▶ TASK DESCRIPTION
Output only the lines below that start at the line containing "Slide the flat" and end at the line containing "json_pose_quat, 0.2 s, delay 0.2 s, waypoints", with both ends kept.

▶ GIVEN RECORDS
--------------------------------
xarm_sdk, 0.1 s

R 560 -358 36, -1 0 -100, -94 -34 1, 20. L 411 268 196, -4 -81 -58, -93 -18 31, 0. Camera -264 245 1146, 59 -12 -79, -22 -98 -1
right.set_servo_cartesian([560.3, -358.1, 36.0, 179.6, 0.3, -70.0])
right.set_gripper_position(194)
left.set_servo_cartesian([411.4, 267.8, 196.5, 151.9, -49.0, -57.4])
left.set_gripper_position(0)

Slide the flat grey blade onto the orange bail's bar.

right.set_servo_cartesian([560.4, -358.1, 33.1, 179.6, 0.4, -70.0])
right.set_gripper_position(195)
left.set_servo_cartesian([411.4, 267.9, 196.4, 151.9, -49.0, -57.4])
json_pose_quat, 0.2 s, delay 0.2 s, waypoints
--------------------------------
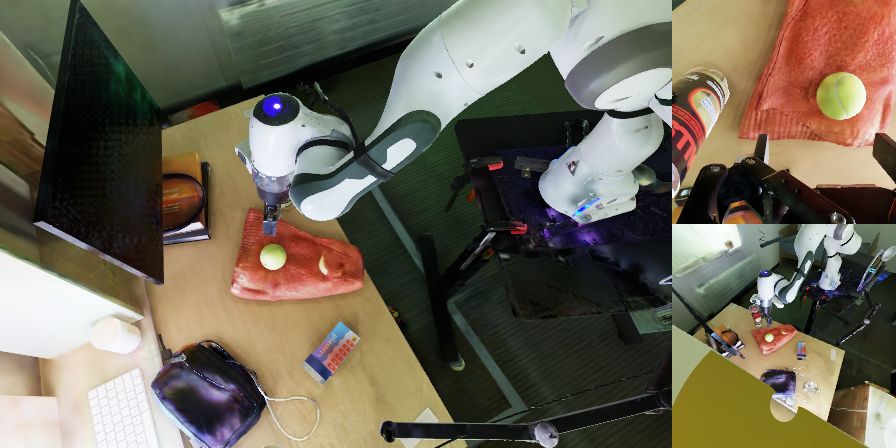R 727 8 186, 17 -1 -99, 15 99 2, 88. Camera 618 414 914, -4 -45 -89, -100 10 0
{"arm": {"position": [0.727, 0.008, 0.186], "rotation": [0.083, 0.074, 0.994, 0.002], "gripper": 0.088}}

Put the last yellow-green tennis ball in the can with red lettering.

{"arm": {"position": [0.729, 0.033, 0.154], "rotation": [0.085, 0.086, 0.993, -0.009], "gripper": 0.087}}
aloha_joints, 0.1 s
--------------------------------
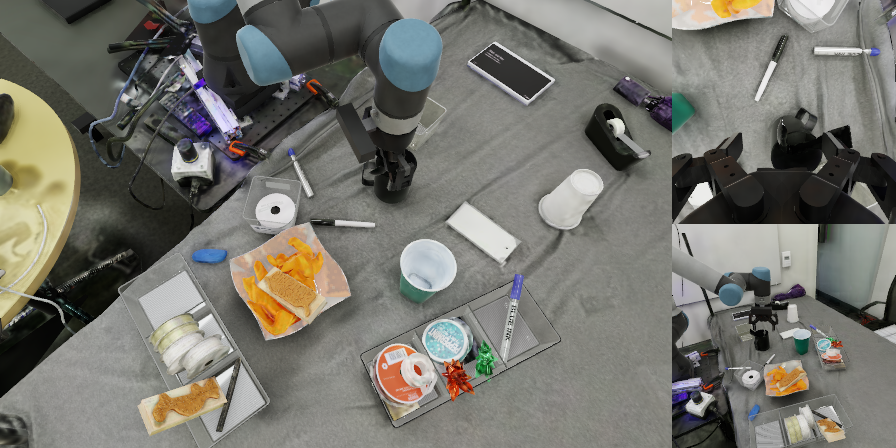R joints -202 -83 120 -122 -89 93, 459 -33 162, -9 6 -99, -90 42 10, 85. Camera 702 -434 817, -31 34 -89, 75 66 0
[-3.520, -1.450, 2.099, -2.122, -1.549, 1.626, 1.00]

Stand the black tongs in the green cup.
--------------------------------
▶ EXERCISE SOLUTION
Slide the flat grey blade onto the orange bail's bar.

right.set_servo_cartesian([560.4, -358.1, 33.1, 179.6, 0.4, -70.0])
right.set_gripper_position(195)
left.set_servo_cartesian([411.4, 267.9, 196.4, 151.9, -49.0, -57.4])
json_pose_quat, 0.2 s, delay 0.2 s, waypoints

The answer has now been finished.